The level of spending by the US on the region is another indicator of political will. The US recently committed $60 million to the new G5 Sahel collective security project.8 Other funding, always in the millions of Euros comes from the EU, Saudi Arabia and the UAE. Between 2005 and 2013 the US provided Mali, Chad, Mauritania and Niger less than $250 million through the Trans-Saharan Counterterrorism Project.9 Compare this to the $1.3 trillion it spent on COIN in Iraq and Afghanistan over the same period, or the $11 million the spent per day countering ISIS in 2015.10
The current administration has signaled little interest in traditional approaches to African development or security. Counter-terror and counterinsurgency efforts, especially as articulated in the COIN manual exist on a continuum from strictly military, squad-sized, one-time, special operations to multi-year, interagency, security assistance and nation-building campaigns. The US should keep its operations sized towards the former over the latter. Beyond the arming of drones to be launched from AFRICOMs new base in Niamey Niger, the presence of US military and diplomatic personnel in the region is minimal and should remain so for the immediate future.
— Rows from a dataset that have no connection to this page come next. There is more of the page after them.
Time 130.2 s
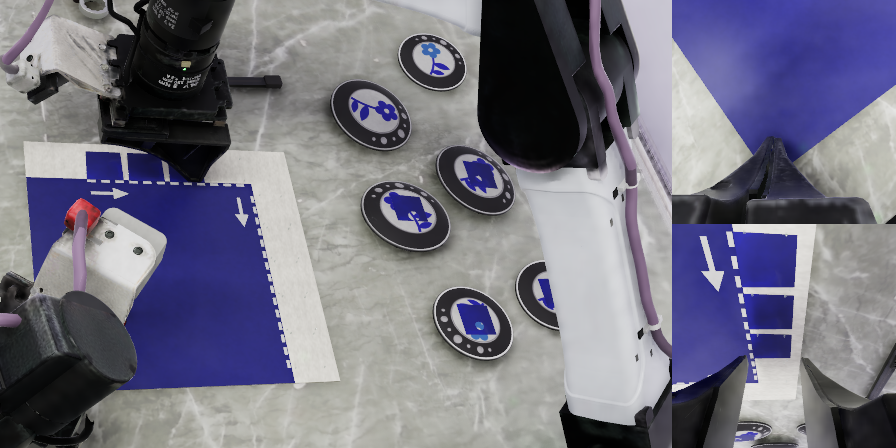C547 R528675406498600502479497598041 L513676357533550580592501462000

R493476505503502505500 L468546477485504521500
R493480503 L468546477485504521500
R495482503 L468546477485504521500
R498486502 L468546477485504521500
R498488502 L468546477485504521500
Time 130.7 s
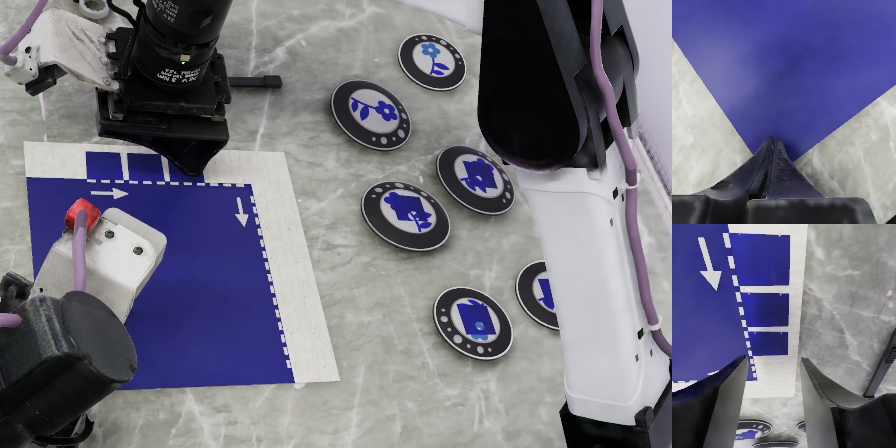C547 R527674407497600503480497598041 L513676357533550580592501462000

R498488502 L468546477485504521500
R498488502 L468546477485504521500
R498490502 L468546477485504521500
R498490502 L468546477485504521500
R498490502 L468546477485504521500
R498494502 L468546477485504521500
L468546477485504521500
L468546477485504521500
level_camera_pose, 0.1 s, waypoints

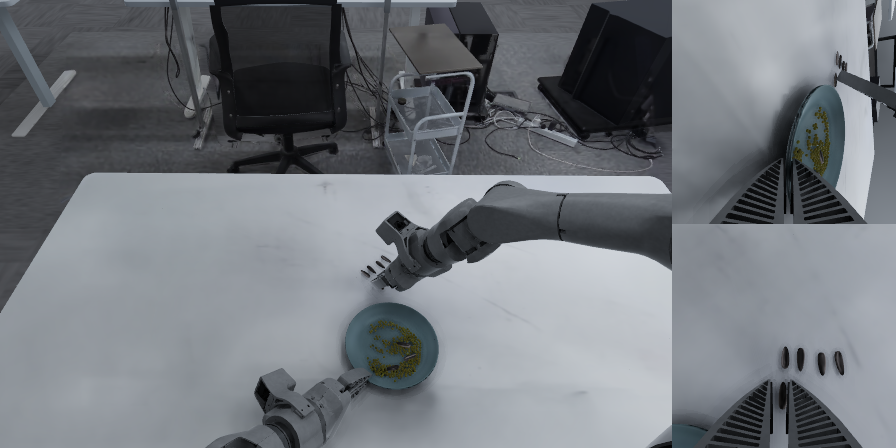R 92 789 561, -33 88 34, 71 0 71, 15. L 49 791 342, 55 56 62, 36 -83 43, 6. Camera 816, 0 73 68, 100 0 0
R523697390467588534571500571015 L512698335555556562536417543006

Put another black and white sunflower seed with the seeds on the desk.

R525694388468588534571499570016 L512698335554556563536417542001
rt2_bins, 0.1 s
European and UN-led efforts are more comprehensive in their design and appear to be taken more seriously as a part of their foreign policy or national security strategies.11 The US capacity to provide material, logistics, intelligence and extensive financial support would be better spent supporting European-led efforts, as the local population is already more familiar with them and they are more likely to see long-term comprehensive COIN operations in their national interest.